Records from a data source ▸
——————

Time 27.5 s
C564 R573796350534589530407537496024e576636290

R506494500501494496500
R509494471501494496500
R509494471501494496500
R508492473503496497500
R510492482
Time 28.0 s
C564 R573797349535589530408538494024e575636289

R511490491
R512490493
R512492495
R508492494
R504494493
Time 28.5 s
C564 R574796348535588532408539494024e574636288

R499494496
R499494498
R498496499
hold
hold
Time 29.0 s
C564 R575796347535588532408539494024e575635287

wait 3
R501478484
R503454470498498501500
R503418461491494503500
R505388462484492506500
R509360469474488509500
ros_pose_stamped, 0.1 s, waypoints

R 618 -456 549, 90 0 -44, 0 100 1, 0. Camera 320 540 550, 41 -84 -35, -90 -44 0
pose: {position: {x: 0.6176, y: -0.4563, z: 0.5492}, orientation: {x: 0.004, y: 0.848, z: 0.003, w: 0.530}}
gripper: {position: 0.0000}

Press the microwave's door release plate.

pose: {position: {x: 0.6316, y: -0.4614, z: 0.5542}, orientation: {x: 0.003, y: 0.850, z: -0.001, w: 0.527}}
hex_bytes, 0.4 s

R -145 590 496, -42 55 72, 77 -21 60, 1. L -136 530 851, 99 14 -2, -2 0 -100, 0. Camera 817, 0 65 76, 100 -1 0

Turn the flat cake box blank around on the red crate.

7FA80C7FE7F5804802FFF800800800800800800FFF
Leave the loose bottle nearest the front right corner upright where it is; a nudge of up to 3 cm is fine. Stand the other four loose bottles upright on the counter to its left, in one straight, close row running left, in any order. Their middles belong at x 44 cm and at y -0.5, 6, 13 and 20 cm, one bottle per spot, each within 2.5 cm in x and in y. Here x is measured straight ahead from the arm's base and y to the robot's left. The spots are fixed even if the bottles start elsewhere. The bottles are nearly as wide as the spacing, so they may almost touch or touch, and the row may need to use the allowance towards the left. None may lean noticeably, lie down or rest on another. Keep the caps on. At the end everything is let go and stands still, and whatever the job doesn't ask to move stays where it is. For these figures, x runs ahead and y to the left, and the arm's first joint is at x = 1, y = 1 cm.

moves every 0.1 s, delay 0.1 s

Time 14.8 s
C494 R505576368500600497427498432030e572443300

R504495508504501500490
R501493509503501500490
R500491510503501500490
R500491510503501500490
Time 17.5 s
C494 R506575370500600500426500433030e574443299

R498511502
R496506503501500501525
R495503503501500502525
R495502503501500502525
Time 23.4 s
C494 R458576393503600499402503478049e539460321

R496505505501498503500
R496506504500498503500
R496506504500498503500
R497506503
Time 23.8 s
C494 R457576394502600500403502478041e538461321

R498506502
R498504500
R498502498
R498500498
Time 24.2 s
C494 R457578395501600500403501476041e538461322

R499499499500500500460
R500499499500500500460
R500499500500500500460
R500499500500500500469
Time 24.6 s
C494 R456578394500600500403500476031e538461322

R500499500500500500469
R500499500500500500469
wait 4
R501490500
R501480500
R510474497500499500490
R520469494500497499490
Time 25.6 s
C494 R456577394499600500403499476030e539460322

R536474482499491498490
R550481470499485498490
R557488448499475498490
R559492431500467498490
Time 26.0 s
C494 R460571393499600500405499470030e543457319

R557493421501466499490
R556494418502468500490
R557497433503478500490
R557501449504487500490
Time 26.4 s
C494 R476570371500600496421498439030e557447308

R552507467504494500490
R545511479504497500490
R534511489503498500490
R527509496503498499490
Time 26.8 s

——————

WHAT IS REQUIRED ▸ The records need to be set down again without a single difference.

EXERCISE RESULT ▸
Time 27.5 s
C564 R573796350534589530407537496024e576636290

R506494500501494496500
R509494471501494496500
R509494471501494496500
R508492473503496497500
R510492482
Time 28.0 s
C564 R573797349535589530408538494024e575636289

R511490491
R512490493
R512492495
R508492494
R504494493
Time 28.5 s
C564 R574796348535588532408539494024e574636288

R499494496
R499494498
R498496499
hold
hold
Time 29.0 s
C564 R575796347535588532408539494024e575635287

wait 3
R501478484
R503454470498498501500
R503418461491494503500
R505388462484492506500
R509360469474488509500
ros_pose_stamped, 0.1 s, waypoints

R 618 -456 549, 90 0 -44, 0 100 1, 0. Camera 320 540 550, 41 -84 -35, -90 -44 0
pose: {position: {x: 0.6176, y: -0.4563, z: 0.5492}, orientation: {x: 0.004, y: 0.848, z: 0.003, w: 0.530}}
gripper: {position: 0.0000}

Press the microwave's door release plate.

pose: {position: {x: 0.6316, y: -0.4614, z: 0.5542}, orientation: {x: 0.003, y: 0.850, z: -0.001, w: 0.527}}
hex_bytes, 0.4 s

R -145 590 496, -42 55 72, 77 -21 60, 1. L -136 530 851, 99 14 -2, -2 0 -100, 0. Camera 817, 0 65 76, 100 -1 0

Turn the flat cake box blank around on the red crate.

7FA80C7FE7F5804802FFF800800800800800800FFF
Leave the loose bottle nearest the front right corner upright where it is; a nudge of up to 3 cm is fine. Stand the other four loose bottles upright on the counter to its left, in one straight, close row running left, in any order. Their middles belong at x 44 cm and at y -0.5, 6, 13 and 20 cm, one bottle per spot, each within 2.5 cm in x and in y. Here x is measured straight ahead from the arm's base and y to the robot's left. The spots are fixed even if the bottles start elsewhere. The bottles are nearly as wide as the spacing, so they may almost touch or touch, and the row may need to use the allowance towards the left. None may lean noticeably, lie down or rest on another. Keep the caps on. At the end everything is let go and stands still, and whatever the job doesn't ask to move stays where it is. For these figures, x runs ahead and y to the left, and the arm's first joint is at x = 1, y = 1 cm.

moves every 0.1 s, delay 0.1 s

Time 14.8 s
C494 R505576368500600497427498432030e572443300

R504495508504501500490
R501493509503501500490
R500491510503501500490
R500491510503501500490
Time 17.5 s
C494 R506575370500600500426500433030e574443299

R498511502
R496506503501500501525
R495503503501500502525
R495502503501500502525
Time 23.4 s
C494 R458576393503600499402503478049e539460321

R496505505501498503500
R496506504500498503500
R496506504500498503500
R497506503
Time 23.8 s
C494 R457576394502600500403502478041e538461321

R498506502
R498504500
R498502498
R498500498
Time 24.2 s
C494 R457578395501600500403501476041e538461322

R499499499500500500460
R500499499500500500460
R500499500500500500460
R500499500500500500469
Time 24.6 s
C494 R456578394500600500403500476031e538461322

R500499500500500500469
R500499500500500500469
wait 4
R501490500
R501480500
R510474497500499500490
R520469494500497499490
Time 25.6 s
C494 R456577394499600500403499476030e539460322

R536474482499491498490
R550481470499485498490
R557488448499475498490
R559492431500467498490
Time 26.0 s
C494 R460571393499600500405499470030e543457319

R557493421501466499490
R556494418502468500490
R557497433503478500490
R557501449504487500490
Time 26.4 s
C494 R476570371500600496421498439030e557447308

R552507467504494500490
R545511479504497500490
R534511489503498500490
R527509496503498499490
Time 26.8 s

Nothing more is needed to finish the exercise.